I was a member of last night’s audience and posed the question of what might be done for those residents of the coastal communities that are barely getting by in the current economy. There was much of discussion of efforts underway to recruit "lifestyle entrepreneurs", and the positive economic impact they would have on our communities.

An economic study conducted by The Oregon Coastal Zone Management Association outlined the following:

Tourism accounted for 6% of the Coast’s earned personal income and data from 2003 shows transfer income (social security and other government assistance), constitutes 23% of the total personal income on the Oregon Coast.  Investment income (retirement accounts such as individual 401k accounts and pensions) constitutes 23% of the total personal income on the Oregon Coast.  Taken together, investment income and transfer income constitutes 46% of the total earned income on the Oregon Coast.

At the surface, the Oregon Coast looks prosperous, but the reality is a third of the families on the Coast are one paycheck away from financial disaster.  A significant segment of the Oregon Coast’s population is trapped in a cycle of poverty.

Download the full report here:  http://www.oczma.org/detail.php?item=30

I think efforts to improve the overall economy on the Coast should be directed to attracting businesses that could provide jobs to a wide variety of people already here rather than attracting more "lifestyle entrepreneurs" who, though they may have some positive impact on local economies, contribute little towards solving the larger issues facing the flailing coastal economy.

It is true that such efforts have been undertaken as the recent announcement of NOAA basing it’s Marine Operations Center here, which will bring approximately 175 employees to the area. Construction is expected to begin soon, employing up to 100 workers, on facilities to host 4 NOAA vessels, with berths for 2 visiting vessels, plus labs and offices.

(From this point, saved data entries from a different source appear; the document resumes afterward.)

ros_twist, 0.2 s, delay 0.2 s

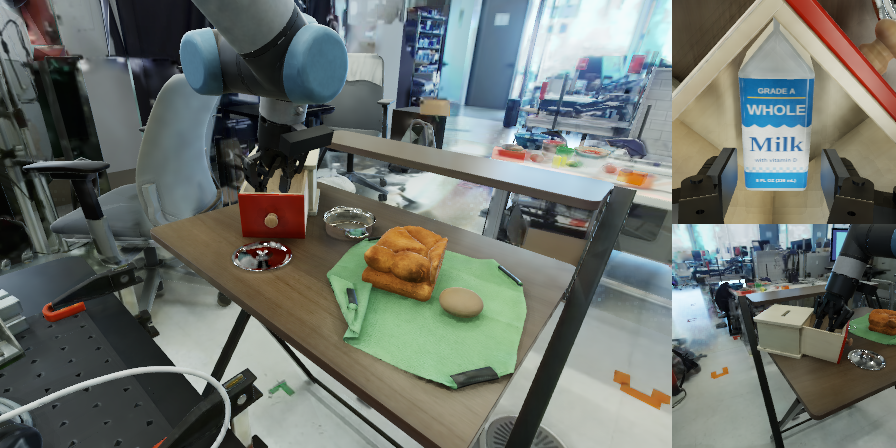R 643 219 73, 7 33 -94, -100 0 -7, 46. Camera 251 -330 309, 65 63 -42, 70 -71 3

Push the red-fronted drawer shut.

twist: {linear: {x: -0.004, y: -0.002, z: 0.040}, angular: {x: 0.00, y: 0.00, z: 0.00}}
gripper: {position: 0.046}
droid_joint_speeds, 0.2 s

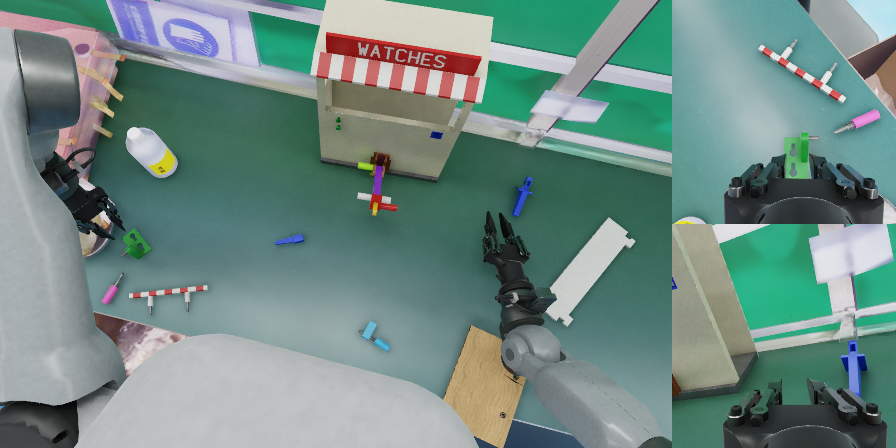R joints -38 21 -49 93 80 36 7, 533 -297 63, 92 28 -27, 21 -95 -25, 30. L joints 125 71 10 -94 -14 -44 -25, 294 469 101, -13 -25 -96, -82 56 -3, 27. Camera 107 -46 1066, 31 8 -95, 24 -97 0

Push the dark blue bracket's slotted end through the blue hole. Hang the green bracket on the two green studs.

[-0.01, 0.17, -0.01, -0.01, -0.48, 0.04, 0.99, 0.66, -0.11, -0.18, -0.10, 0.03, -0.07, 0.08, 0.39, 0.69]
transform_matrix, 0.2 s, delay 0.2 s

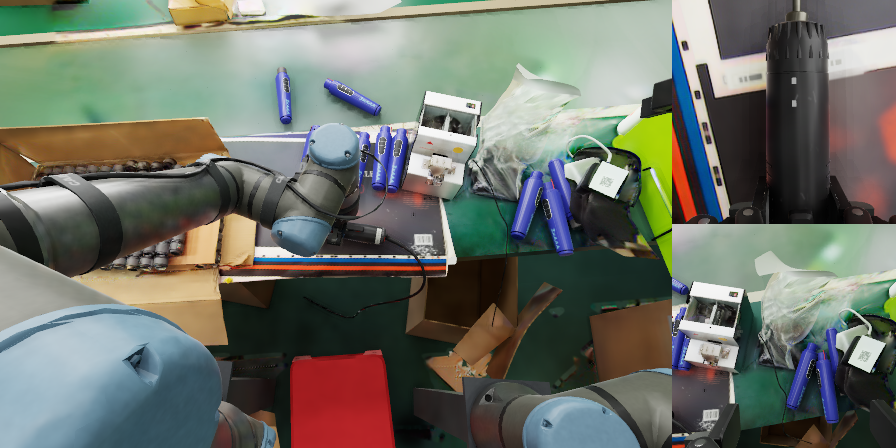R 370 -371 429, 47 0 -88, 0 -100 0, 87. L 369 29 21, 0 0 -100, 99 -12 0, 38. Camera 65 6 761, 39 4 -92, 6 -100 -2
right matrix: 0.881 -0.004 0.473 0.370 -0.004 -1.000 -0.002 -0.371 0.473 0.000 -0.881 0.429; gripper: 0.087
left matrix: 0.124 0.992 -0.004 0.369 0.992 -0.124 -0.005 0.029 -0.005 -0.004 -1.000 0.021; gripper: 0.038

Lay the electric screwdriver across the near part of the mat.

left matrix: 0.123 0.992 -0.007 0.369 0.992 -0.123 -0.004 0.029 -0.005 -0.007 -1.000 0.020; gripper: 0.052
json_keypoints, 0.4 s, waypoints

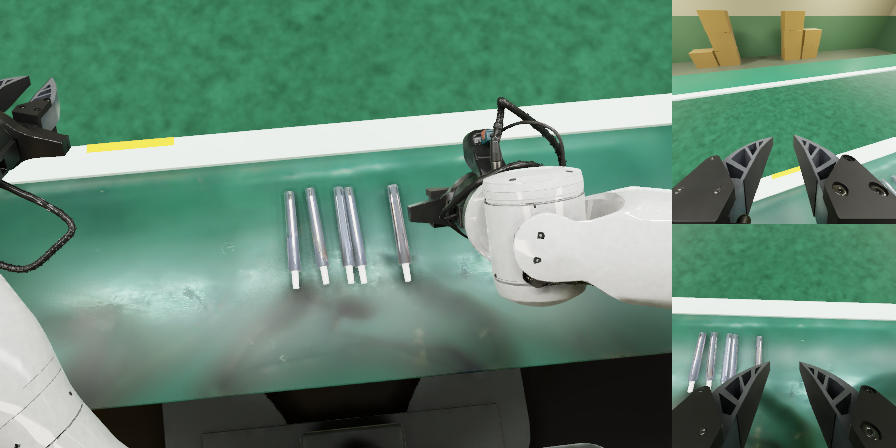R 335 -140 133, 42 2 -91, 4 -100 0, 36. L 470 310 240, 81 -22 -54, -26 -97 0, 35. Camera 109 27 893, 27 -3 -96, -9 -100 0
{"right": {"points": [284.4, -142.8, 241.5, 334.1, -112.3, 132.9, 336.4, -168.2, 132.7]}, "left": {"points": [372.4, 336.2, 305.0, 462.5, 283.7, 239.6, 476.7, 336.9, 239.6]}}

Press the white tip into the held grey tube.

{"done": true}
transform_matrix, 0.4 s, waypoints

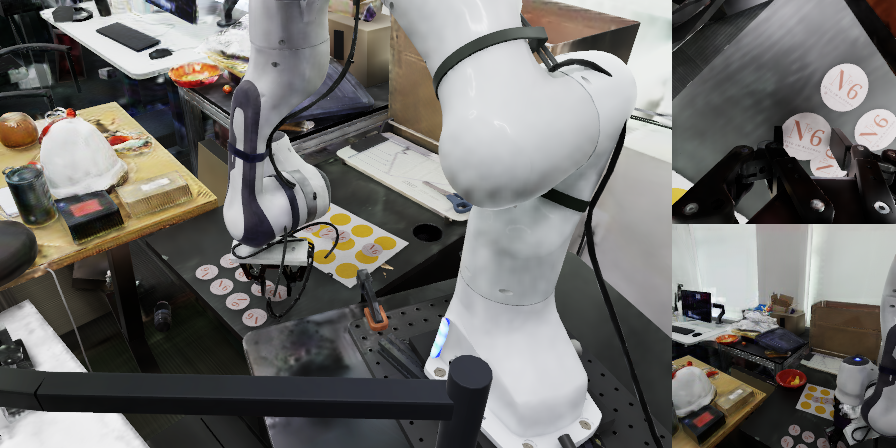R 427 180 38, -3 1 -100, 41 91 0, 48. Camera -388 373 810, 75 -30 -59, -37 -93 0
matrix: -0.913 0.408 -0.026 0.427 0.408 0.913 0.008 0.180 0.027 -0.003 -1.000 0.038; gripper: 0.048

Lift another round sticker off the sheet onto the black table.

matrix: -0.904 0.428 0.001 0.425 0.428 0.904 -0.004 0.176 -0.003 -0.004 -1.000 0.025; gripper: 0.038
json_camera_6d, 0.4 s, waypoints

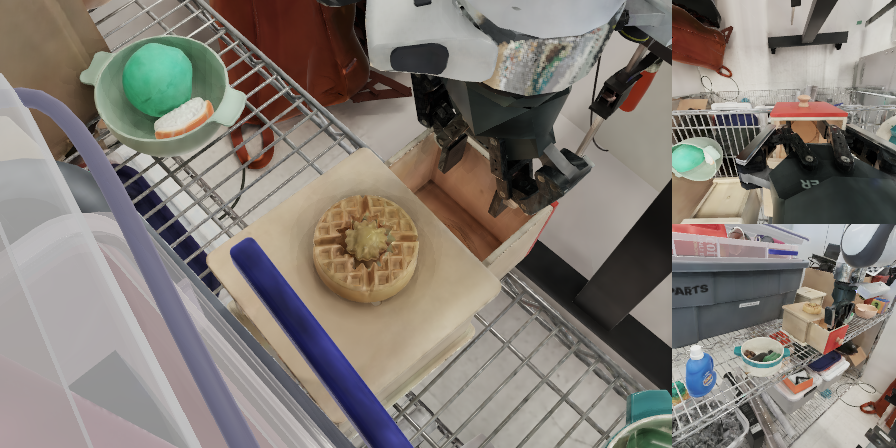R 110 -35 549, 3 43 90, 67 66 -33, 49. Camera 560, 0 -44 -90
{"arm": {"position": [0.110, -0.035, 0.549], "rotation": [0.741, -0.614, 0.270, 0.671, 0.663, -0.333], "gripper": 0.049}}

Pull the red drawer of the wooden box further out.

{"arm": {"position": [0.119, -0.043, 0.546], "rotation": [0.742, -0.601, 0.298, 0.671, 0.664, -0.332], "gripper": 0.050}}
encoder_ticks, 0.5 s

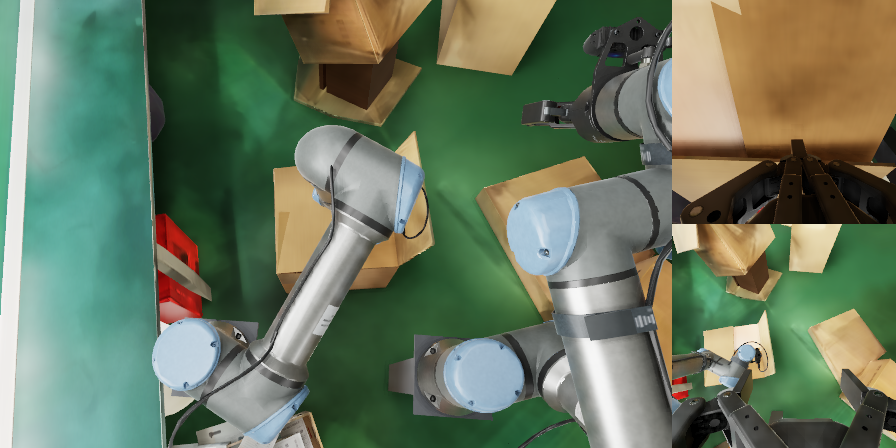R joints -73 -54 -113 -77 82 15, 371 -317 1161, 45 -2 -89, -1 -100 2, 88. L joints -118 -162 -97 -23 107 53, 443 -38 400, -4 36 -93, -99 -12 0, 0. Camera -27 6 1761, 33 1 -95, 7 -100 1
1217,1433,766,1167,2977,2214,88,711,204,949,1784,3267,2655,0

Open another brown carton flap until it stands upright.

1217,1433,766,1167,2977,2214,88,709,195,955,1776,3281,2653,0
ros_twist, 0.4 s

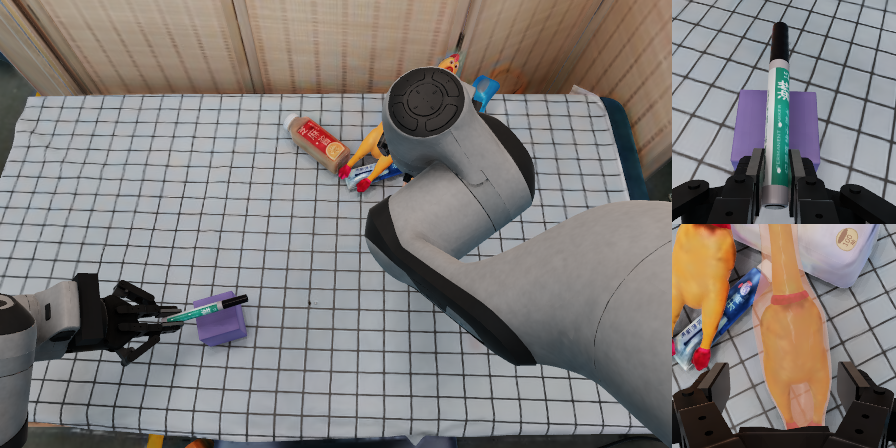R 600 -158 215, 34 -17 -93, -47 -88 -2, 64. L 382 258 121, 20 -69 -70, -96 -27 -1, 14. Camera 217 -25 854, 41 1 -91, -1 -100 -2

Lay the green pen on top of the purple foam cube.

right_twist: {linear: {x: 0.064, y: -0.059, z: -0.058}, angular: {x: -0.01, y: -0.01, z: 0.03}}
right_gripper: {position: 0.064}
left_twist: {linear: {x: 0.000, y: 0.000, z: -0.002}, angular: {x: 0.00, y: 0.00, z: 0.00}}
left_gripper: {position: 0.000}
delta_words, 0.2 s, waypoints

These are noble efforts but not long term solutions for the coastal economy. Rather than following the notions and ideas of a few well meaning individuals, perhaps a Coastal Economic Consortium could be formed and an earnest study undertaken to realistically determine what might be done to improve the economic situation for everyone with more representation from those not from the business sector.

And where are those new NOAA employees going to live? There is so little affordable housing in that area.

So, are these NOAA employees who no doubt represent the average American worker with average salaries going to rush right out and buy their "affordable $200,000 home"???

I don't think so.

I'm very pleased that the Portland-centered Think Out Loud has finally headed to the coast where I was born and grew up and where my father was a logger and mother a nurse at Bay Area Hospital.  My parents are still in Coos Bay and my life is still very much shaped by the coast even if I can't find a job there.  

My question though is why didn't TOL interview any of the fishermen in Newport, or the loggers, or the folks who live off the natural resources there (such as farmers, herders, etc)?  I think it's important to bring "new money" and jobs to the coast--I truly do, but you didn't bring anywhere into this conversation the people who have lived there the longest and who have struggled the longest and WAY BEFORE the "economic downturn" that we're currently experiencing.  Furthermore, it would be useful to look beyond the local and address the ways that the federal government has severely limited the ability for fisherman, farmers, and loggers to survive on the coast.  I've seen the destructions of limitations on fishing and logging (even sustainably!), meted out by the federal government with the agreement of state officials, in my home town of Coos Bay and up and down the coast.  Why didn't this come into the discussion?

 If you want to get at the "real" heartbeat of the coast, you would have brought farmers, fishermen, and loggers to your forum.  AS I said, I appreciate the focus on the coast, but only focussing on newcomers and "entreprenuers" is unfortunate and not reflective of the families and individuals like myself who grew up and continue to live on the coast.